Jaro-Winkler 和莱文斯坦距离的区别？

小开

最佳答案

Levenshtein counts the number of edits (insertions, deletions, or substitutions) needed to convert one string to the other. Damerau-Levenshtein is a modified version that also considers transpositions as single edits. Although the output is the integer number of edits, this can be normalized to give a similarity value by the formula

1 - (edit distance / length of the larger of the two strings)

The Jaro algorithm is a measure of characters in common, being no more than half the length of the longer string in distance, with consideration for transpositions. Winkler modified this algorithm to support the idea that differences near the start of the string are more significant than differences near the end of the string. Jaro and Jaro-Winkler are suited for comparing smaller strings like words and names.

Deciding which to use is not just a matter of performance. It's important to pick a method that is suited to the nature of the strings you are comparing. In general though, both of the algorithms you mentioned can be expensive, because each string must be compared to every other string, and with millions of strings in your data set, that is a tremendous number of comparisons. That is much more expensive than something like computing a phonetic encoding for each string, and then simply grouping strings sharing identical encodings.

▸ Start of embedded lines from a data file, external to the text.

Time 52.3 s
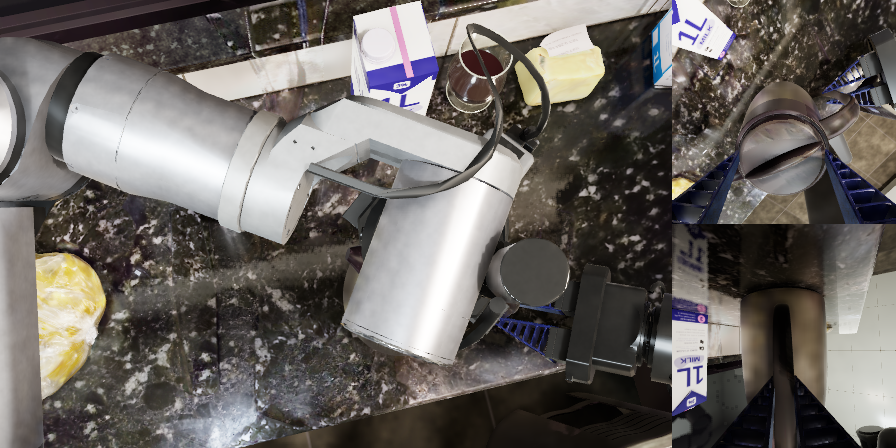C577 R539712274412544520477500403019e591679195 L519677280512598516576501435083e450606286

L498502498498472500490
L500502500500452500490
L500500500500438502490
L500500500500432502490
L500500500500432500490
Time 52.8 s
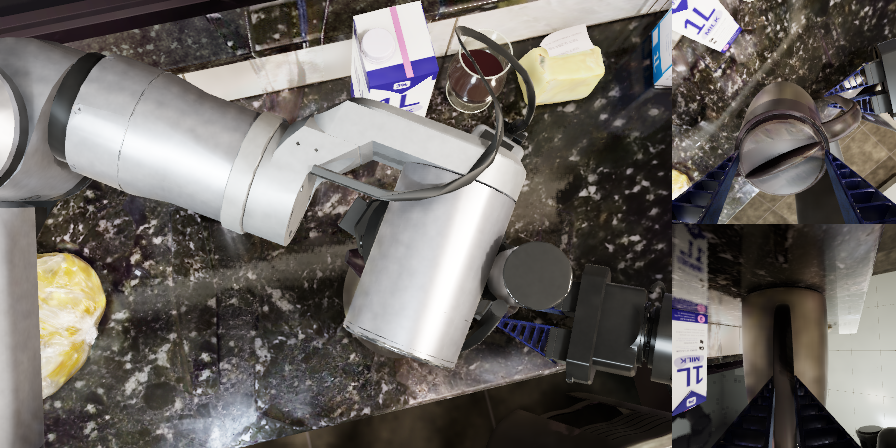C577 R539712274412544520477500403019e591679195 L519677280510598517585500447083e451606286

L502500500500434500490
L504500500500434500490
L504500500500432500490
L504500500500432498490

There is a wealth of detailed information on these algorithms and other fuzzy string matching algorithms on the internet. This one will give you a start:

A Comparison of Personal Name Matching: Techniques and Practical Issues

According to that paper, the speed of the four Jaro and Levenshtein algorithms I've mentioned are from fastest to slowest:

Jaro
Jaro-Winkler
Levenshtein
Damerau-Levenshtein

with the slowest taking 2 to 3 times as long as the fastest. Of course these times are dependent on the lengths of the strings and the implementations, and there are ways to optimize these algorithms that may not have been used.